During the second conference of NCP, power struggle erupted amongst its leaders. This party bickering started when a ten-man memorandum was delivered to the Shura (Consultative Council) demanding more democracy within the party, reactivation of the high leadership and the adoption of unity as a safeguard against the enemies of the Islamic Movement. The memorandum was construed by political observers as a scourge to curb Dr Turabi’s powers in favour of President Omer al-Bashir. Having felt a rebellion of a handful of his disciples, Dr Turabi resigned as the Speaker of Parliament. Two candidates emerged to replace him: Mr Justice ‘Abd al-’Aziz Shidu, Deputy Speaker of Parliament, and Makki ‘Ali Bala’il. Mr Bala’il, a Nuba and NIF member since his schooldays, was nominated and supported by MPs from Western and Southern Sudan. To the Northerners, it was so much a shock if the legislative body were to be chaired by someone outside central Sudan – that is, the presumed habitat of Sudan’s elites and policy-makers. They would rather maintain Dr Turabi, the devil they knew, than voting in a different stuff and, to be precise, a Nuba, albeit he was a long standing NIF stalwart. In the end, Turabi was re-nominated by Mr Shidu, seconded by Mohamed Dawood al-Khalifa and voted in by a ‘silent consensus’. Like the political association, the ‘silent consensus’ was a term created by the NIF to execute their decisions and pass their legislations.

The Muslim Brotherhood – the antecedent of Islamic Charter Front (ICF), the NIF and now the NCP – was divided into two factions: one, which was registered according to the Political Association Bill and led by Sadiq ‘Abd al-Majid; another, which was a radical, non-associated faction and was headed by al-Sheikh Suleiman Abu Naro, who succeeded Dr al-Hibir Yousif Nour al-Dayem in 1991. Naro’s group was uncompromising as far as the issue of Shar’ia (Islamic code) was concerned, arguing that the regime was appeasing secularists.

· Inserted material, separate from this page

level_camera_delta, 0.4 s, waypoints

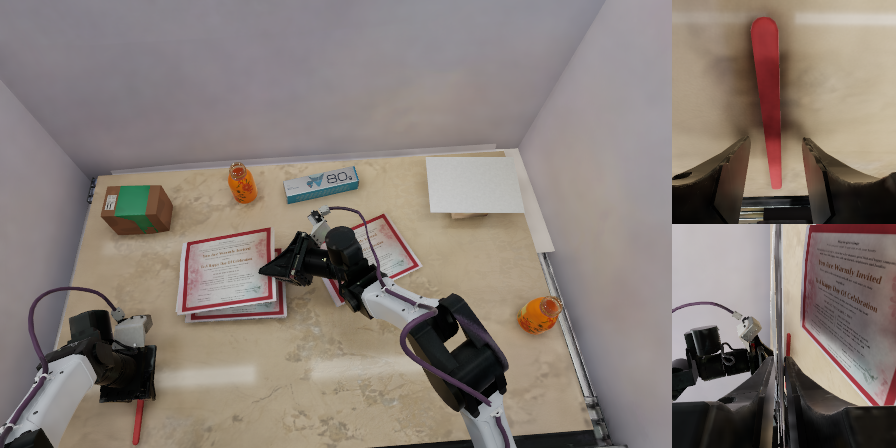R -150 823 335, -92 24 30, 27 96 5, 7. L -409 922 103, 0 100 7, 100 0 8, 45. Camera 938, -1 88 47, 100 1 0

The background to schism among the Muslim Brethren can be traced to their national conference in April 1969 in which the party broke into two factions: Dr Turabi’s ICF and Naro’s faction of Muslim Brotherhood, which favoured the pursuit of Islamic education and guidance among the youths in the Sudanese societies before thinking of wielding power. However, the division became acutely sharp in 1979 after Nimeiri’s National Reconciliation with the Northern Opposition parties – that is, the National Front in exile. Consequently, Dr Turabi was released from prison, grasped the opportunity and joined Nimeiri’s regime with a meticulously concealed plan to work within the system and infiltrate the structures of power. As a shrewd politician, Turabi managed to transform the insignificant ICF into a sound-bite political party through the pragmatic exploitation of Nimeiri’s SSU and later during the TMC tenure after Nimeiri’s demise in 1985. Ideologically, Naro’s group had bitterly accused Turabi of adopting secular views, pointing out some disagreements between the two factions on the interpretation of hadith (the Prophet Mohamed saying) and the punishment of apostate.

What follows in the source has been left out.